It’s called Broadcast Flag and, dreamed up by the entertainment and software cartels, it’s the ultimate in direct consumer control technology, sometimes called DRM (Digital Rights Management).

The idea was/is: computers and video hardware would be sold with Broadcast Flag DRM hard-wired in and it looked like a done deal. But then, “In a stunning victory for hardware makers and television buffs, a federal appeals court tossed out government rules that would have outlawed many digital TV receivers and tuner cards starting July 1,” as CNET News‘ Declan McCullagh wrote in May last year.

However, that was then. Now, draft legislation making the rounds in the US Senate previews the MPAA and RIAA’s next target, posts the EFF’s (Electronic Frontier Foundation) Fred von Lohmann —– your TV and radio, .

And this time, it also covers iPods and PSPs, says Cory Doctorow. >>>>>>>>>>>>>>>>>>>>>>>>

New Senate Broadcast Flag Bill Would Freeze Fair Use
By Fred von LohmannDeep Links

Draft legislation making the rounds in the U.S. Senate gives us a preview of the MPAA and RIAA’s next target: your television and radio. (Please write your Senator about this!)

You say you want the power to time-shift and space-shift TV and radio? You say you want tomorrow’s innovators to invent new TV and radio gizmos you haven’t thought of yet, the same way the pioneers behind the VCR, TiVo, and the iPod did?

Well, that’s not what the entertainment industry has in mind. According to them, here’s all tomorrow’s innovators should be allowed to offer you:

“customary historic use of broadcast content by consumers to the extent such use is consistent with applicable law.”

Had that been the law in 1970, there would never have been a VCR. Had it been the law in 1990, no TiVo. In 2000, no iPod.

Fair use has always been a forward-looking doctrine. It was meant to leave room for new uses, not merely “customary historic uses.” Sony was entitled to build the VCR first, and resolve the fair use questions in court later. This arrangement has worked well for all involved — consumers, media moguls, and high technology companies.

Now the RIAA and MPAA want to betray that legacy by passing laws that will regulate new technologies in advance and freeze fair use forever. If it wasn’t a “customary historic use,” federal regulators will be empowered to ban the feature, prohibiting innovators from offering it. If the feature is banned, courts will never have an opportunity to pass on whether the activity is a fair use.

Voila, fair use is frozen in time. We’ll continue to have devices that ape the VCRs and cassette decks of the past, but new gizmos will have to be submitted to the FCC for approval, where MPAA and RIAA lobbyists can kill it in the crib.

The new legislation, being circulated by Senator Gordon Smith (R-Ore.), is the first step down that path (and is eerily reminiscent of the infamous 2002 Hollings Bill). It would impose a broadcast flag mandate on all future digital TVs and radios, much like legislation discussed by the House last year.

We’ve covered the broadcast flag and radio flag extensively in the past.

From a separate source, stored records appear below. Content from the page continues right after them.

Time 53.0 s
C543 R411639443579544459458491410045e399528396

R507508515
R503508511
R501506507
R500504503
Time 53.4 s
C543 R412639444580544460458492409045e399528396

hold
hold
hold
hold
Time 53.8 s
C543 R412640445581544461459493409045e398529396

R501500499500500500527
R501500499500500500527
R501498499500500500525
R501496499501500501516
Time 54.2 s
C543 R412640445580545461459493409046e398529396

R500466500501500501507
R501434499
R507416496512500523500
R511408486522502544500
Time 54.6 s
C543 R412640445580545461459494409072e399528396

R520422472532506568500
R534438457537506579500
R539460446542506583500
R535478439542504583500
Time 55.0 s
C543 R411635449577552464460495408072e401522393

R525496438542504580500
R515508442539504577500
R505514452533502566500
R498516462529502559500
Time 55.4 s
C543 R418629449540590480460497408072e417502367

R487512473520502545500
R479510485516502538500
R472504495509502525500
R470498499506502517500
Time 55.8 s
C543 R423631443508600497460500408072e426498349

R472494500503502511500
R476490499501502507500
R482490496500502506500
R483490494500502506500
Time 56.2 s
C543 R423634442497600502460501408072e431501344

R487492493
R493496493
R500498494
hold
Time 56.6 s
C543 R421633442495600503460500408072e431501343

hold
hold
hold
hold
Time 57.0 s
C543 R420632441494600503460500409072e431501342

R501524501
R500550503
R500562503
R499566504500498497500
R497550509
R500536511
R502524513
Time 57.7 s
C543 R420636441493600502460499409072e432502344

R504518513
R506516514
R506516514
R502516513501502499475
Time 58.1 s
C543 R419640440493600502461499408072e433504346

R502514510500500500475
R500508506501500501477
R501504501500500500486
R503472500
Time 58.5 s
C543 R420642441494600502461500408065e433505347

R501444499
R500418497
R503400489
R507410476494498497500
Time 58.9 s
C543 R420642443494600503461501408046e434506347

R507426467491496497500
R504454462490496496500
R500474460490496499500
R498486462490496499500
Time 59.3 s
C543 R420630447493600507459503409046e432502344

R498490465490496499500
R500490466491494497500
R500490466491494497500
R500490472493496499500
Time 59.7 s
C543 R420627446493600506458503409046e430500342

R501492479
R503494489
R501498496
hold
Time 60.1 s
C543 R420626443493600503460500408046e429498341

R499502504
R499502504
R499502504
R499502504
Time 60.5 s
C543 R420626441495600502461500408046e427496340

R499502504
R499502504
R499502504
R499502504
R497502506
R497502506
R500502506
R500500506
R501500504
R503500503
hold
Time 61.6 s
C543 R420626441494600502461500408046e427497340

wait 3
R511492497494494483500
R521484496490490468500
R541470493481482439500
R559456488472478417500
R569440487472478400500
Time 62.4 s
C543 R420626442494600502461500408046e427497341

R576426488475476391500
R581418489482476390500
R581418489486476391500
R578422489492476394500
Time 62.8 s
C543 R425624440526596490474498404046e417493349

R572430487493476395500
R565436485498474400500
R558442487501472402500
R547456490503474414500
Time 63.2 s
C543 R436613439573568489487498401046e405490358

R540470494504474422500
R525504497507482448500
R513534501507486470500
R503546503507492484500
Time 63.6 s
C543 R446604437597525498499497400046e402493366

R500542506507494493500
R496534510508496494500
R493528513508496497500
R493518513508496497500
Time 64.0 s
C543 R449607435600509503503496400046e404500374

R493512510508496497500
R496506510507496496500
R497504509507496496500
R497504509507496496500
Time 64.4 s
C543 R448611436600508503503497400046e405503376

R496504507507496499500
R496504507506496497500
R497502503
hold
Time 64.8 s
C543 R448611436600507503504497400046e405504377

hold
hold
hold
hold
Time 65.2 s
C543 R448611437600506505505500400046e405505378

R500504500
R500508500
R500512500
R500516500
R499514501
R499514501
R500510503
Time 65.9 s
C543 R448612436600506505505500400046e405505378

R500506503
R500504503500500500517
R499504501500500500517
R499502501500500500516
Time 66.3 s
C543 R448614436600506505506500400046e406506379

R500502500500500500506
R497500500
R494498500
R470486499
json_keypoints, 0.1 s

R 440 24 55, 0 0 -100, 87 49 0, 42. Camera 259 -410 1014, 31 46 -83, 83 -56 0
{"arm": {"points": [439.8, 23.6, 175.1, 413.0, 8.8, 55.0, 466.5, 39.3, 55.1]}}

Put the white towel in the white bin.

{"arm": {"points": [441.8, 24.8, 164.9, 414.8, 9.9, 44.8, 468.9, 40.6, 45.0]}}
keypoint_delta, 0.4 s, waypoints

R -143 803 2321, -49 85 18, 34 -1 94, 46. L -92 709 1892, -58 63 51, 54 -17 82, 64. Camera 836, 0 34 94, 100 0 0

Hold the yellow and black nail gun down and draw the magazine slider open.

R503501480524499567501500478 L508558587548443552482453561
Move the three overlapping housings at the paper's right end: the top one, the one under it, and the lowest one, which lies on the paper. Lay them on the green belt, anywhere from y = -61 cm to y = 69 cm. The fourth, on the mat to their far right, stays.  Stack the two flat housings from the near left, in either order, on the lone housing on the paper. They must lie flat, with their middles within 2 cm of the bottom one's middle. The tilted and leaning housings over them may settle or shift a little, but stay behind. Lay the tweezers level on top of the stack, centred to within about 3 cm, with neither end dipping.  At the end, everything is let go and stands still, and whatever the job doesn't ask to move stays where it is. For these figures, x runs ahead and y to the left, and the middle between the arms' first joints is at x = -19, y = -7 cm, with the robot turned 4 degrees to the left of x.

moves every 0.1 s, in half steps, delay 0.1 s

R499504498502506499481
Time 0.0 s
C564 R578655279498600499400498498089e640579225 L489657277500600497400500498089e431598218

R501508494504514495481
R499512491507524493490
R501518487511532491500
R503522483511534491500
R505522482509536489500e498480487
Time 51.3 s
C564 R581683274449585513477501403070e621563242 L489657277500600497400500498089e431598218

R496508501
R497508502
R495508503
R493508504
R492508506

These measures would impose federal regulations on all devices capable of receiving digital television and digital radio signals. What’s worse, the regulations won’t do a thing to stop “piracy,” since there are plenty of other ways to copy these broadcasts.

Sen. Smith’s bill would retroactively ratify the FCC’s broadcast flag regulations, rejected by the courts last year. This effort to impose content protection mechanisms in all future TVs is still just as terrible an idea now as ever.

The bill would also give the FCC authority to regulate the design of digital radios (both terrestrial HD Radio and XM and Sirius satellite). The bill envisions an “inter-industry” negotiation with a preordained outcome — federal regulations mandating content protection mechanisms in all future HD Radio and satellite radio receivers.

The FCC regulations could make room for “customary historic uses of broadcast content by consumers to the extent such use is consistent with applicable law.” Presumably, that means you could design a digital device just as good as an analog cassette deck, but no better.

Sorry, Sen. Smith, but American innovators and music fans deserve better.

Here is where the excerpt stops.